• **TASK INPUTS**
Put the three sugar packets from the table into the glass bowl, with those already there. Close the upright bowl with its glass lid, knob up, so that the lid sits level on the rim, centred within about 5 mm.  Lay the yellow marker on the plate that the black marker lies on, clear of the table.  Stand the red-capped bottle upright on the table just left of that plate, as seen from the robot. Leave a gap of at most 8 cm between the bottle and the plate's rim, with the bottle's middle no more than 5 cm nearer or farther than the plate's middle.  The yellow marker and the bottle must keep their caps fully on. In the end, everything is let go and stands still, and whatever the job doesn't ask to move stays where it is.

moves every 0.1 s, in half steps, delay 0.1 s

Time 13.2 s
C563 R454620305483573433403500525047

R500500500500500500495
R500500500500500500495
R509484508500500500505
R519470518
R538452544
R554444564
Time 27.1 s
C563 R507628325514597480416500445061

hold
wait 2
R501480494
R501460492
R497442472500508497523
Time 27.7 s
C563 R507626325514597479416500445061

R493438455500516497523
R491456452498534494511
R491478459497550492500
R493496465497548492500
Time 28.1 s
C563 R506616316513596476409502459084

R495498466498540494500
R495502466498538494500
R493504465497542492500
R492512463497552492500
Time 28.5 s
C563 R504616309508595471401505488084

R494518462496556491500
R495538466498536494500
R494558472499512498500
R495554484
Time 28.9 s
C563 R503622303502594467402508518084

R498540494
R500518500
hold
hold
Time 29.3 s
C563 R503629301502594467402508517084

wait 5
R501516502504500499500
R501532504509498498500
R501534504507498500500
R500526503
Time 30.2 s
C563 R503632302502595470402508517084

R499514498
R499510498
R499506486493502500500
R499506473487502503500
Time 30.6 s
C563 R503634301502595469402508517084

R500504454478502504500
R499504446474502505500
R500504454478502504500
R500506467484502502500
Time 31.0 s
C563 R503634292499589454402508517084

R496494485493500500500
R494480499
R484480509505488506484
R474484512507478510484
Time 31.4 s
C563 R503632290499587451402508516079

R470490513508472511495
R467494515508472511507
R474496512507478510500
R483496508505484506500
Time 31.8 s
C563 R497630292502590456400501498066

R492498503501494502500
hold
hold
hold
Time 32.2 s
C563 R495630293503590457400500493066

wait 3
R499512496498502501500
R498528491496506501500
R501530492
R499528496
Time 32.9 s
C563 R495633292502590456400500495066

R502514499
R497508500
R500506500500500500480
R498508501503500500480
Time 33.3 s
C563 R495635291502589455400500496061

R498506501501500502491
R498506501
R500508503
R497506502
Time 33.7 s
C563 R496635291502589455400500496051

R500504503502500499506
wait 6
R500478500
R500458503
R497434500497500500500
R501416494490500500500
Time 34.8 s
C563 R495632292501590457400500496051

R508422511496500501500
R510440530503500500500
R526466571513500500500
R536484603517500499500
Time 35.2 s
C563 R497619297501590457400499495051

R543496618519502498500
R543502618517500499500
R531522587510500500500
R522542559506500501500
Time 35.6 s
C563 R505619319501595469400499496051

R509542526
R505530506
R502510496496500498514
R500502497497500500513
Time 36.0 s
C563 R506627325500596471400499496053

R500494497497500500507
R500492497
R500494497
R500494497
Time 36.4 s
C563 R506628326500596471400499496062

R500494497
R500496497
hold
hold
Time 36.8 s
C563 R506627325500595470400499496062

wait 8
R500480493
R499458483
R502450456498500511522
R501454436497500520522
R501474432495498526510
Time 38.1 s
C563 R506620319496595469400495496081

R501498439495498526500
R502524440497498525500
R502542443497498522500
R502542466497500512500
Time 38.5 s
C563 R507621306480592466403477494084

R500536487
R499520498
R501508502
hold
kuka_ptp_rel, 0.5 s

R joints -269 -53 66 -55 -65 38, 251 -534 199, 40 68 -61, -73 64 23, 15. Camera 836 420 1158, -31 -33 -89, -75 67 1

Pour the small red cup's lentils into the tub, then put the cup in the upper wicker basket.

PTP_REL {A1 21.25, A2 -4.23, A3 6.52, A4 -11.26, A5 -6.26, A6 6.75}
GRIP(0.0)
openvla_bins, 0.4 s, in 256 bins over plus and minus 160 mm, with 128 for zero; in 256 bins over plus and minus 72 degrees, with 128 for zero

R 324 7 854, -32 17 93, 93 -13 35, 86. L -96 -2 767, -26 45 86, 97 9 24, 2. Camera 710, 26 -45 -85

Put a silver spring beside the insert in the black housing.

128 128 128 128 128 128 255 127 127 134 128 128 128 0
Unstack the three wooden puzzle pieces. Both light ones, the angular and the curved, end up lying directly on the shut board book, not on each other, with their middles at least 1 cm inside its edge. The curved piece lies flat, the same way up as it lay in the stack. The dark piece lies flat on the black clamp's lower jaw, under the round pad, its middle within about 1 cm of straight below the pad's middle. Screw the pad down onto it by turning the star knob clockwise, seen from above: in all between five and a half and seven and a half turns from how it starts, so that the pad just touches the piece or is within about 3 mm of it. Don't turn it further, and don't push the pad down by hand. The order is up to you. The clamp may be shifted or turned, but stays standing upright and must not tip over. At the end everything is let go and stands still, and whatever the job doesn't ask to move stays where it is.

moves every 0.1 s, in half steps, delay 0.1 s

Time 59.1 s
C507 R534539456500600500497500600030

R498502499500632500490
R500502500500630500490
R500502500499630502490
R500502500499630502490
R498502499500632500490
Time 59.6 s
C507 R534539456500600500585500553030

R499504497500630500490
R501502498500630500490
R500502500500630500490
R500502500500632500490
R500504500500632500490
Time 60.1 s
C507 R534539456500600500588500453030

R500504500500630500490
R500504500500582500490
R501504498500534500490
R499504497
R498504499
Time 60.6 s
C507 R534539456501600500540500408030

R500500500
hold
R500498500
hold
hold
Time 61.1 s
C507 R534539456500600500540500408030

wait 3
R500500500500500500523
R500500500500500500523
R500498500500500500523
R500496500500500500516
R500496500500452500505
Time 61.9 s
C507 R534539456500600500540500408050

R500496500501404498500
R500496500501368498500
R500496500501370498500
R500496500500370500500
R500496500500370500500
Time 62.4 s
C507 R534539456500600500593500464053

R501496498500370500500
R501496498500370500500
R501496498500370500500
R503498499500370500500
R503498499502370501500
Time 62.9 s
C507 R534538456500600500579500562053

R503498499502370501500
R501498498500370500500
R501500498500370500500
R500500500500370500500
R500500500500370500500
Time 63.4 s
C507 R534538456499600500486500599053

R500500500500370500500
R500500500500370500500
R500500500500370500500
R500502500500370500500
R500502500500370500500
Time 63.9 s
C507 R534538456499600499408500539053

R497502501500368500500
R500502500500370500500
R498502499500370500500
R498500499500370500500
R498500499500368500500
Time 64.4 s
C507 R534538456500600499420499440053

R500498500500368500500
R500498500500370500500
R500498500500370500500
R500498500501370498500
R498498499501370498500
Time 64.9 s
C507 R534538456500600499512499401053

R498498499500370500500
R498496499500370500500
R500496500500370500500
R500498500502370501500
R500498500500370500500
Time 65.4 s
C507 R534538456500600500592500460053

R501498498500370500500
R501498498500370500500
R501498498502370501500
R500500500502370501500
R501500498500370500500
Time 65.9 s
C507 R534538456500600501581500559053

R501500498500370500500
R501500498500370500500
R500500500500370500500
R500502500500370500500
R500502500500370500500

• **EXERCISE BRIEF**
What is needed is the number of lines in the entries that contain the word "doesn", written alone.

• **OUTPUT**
2